ANZCTR - Registration

Registration number

ACTRN12624000097549

Ethics application status

Approved

Date submitted

15/12/2023

Date registered

2/02/2024

Date last updated

21/07/2024

Date data sharing statement initially provided

2/02/2024

Type of registration

Prospectively registered

Titles & IDs

Public title

GLY-200 for Duodenal Exclusion (GLYDE Study): Effects of GLY-200 in healthy humans and people with uncomplicated type 2 diabetes.

Scientific title

GLY-200 for Duodenal Exclusion (GLYDE Study): Effects of GLY-200 on plasma glucose concentrations, gastric emptying, small intestinal transit, glucose absorption (3-OMG), and insulin and gut hormones after a high carbohydrate semi-solid meal in healthy humans and people with uncomplicated type 2 diabetes.

Secondary ID [1]

None

Universal Trial Number (UTN)

Trial acronym

Linked study record

Health condition

Health condition(s) or problem(s) studied:

Type 2 diabetes

Obesity

Condition category

Condition code

Metabolic and Endocrine

Diabetes

Diet and Nutrition

Obesity

Intervention/exposure

Study type

Interventional

Description of intervention(s) / exposure

Participants who pass the screening visit will be randomised in a schedule determined by the Investigational Drugs Pharmacy, Royal Adelaide Hospital, in a double-blind, crossover design. After a 14-day run-in, including cessation of metformin for those usually metformin-treated, participants will undergo 2 treatment periods of 7 days each, separated by an interval of at least 14 days. The treatments will consist of GLY-200 2.0 g or placebo, given twice daily with 100 mL water, one hour before breakfast and dinner, provided in four matching gelatin capsules each containing 0.5 g GLY-200 or 0.5 g microcrystalline cellulose.

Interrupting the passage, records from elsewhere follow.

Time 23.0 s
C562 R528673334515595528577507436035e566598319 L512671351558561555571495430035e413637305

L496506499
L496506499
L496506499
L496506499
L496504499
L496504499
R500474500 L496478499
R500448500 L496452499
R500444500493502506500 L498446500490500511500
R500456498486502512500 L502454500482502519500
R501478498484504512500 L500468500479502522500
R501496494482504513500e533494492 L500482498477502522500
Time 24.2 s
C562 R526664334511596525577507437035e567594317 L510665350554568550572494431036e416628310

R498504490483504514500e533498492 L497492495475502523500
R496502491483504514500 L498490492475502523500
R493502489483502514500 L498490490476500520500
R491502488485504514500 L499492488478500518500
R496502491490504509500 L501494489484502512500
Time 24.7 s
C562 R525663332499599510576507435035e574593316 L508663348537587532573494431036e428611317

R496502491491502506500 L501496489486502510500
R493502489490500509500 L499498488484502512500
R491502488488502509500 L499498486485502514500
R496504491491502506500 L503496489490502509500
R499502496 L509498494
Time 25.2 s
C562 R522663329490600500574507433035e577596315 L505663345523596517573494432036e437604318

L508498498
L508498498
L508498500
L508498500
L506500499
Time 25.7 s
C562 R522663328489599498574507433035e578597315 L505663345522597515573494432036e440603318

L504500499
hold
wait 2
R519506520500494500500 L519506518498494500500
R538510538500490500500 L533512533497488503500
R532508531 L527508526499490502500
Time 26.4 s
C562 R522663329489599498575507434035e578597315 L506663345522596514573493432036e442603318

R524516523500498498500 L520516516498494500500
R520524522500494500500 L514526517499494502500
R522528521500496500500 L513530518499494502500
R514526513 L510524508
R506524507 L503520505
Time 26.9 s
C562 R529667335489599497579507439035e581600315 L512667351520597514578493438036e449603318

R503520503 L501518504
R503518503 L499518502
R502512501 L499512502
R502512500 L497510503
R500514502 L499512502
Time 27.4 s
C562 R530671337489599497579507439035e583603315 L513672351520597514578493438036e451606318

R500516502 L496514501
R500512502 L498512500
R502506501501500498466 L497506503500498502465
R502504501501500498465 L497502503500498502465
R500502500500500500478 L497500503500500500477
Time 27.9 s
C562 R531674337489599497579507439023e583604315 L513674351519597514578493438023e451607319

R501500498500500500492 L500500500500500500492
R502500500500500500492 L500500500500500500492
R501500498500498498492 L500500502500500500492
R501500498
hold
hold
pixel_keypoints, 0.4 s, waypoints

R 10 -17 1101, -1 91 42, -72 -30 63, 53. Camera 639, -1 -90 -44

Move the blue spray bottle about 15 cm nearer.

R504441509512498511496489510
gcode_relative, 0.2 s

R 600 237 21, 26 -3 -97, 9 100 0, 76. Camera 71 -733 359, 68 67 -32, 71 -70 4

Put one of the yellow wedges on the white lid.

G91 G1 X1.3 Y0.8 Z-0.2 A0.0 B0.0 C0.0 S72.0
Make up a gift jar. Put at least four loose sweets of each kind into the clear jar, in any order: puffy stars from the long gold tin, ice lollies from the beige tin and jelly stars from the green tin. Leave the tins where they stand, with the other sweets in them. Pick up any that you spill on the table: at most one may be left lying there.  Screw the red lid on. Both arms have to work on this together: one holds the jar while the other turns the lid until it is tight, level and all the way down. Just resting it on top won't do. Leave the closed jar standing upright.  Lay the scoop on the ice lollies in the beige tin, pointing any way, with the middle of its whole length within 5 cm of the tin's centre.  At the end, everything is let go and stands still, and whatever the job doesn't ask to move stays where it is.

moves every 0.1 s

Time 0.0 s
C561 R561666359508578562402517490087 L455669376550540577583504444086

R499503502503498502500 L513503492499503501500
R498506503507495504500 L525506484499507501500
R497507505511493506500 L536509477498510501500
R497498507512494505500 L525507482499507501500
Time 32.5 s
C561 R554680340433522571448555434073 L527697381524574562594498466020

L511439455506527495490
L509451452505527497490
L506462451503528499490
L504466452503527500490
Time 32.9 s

During each treatment period, and for 3 days before and after, participants will keep a daily record of upper gastrointestinal (GI) symptoms (using the Gastroparesis Cardinal Symptom Index Daily Diary (GCSI-DD)), and stool frequency and form (using the Bristol Stool Form Scale (BSFS)). Scores pertaining to the previous 24 hours will be recorded each evening, with daily reminder prompts by SMS. During each treatment week, participants will also have a daily telephone call with one of the investigators to reinforce compliance and monitor adverse events.

Participants will attend the clinical research facility (CRF) at Adelaide Health and Medical Science Building (AHMS) on the final day of each treatment period. On the evening preceding each of these study days (~1900h), participants will be given a standardised evening meal (McCain’s frozen beef lasagne (McCain Foods Proprietary Ltd, Victoria, Australia; or vegetarian lasagne for participants who are vegetarians) to consume with water. Following this meal, participants will be asked to fast from solids and liquids (water may be consumed until 10 pm) until the following morning, when they will attend the CRF of the AHMS building at 0800h.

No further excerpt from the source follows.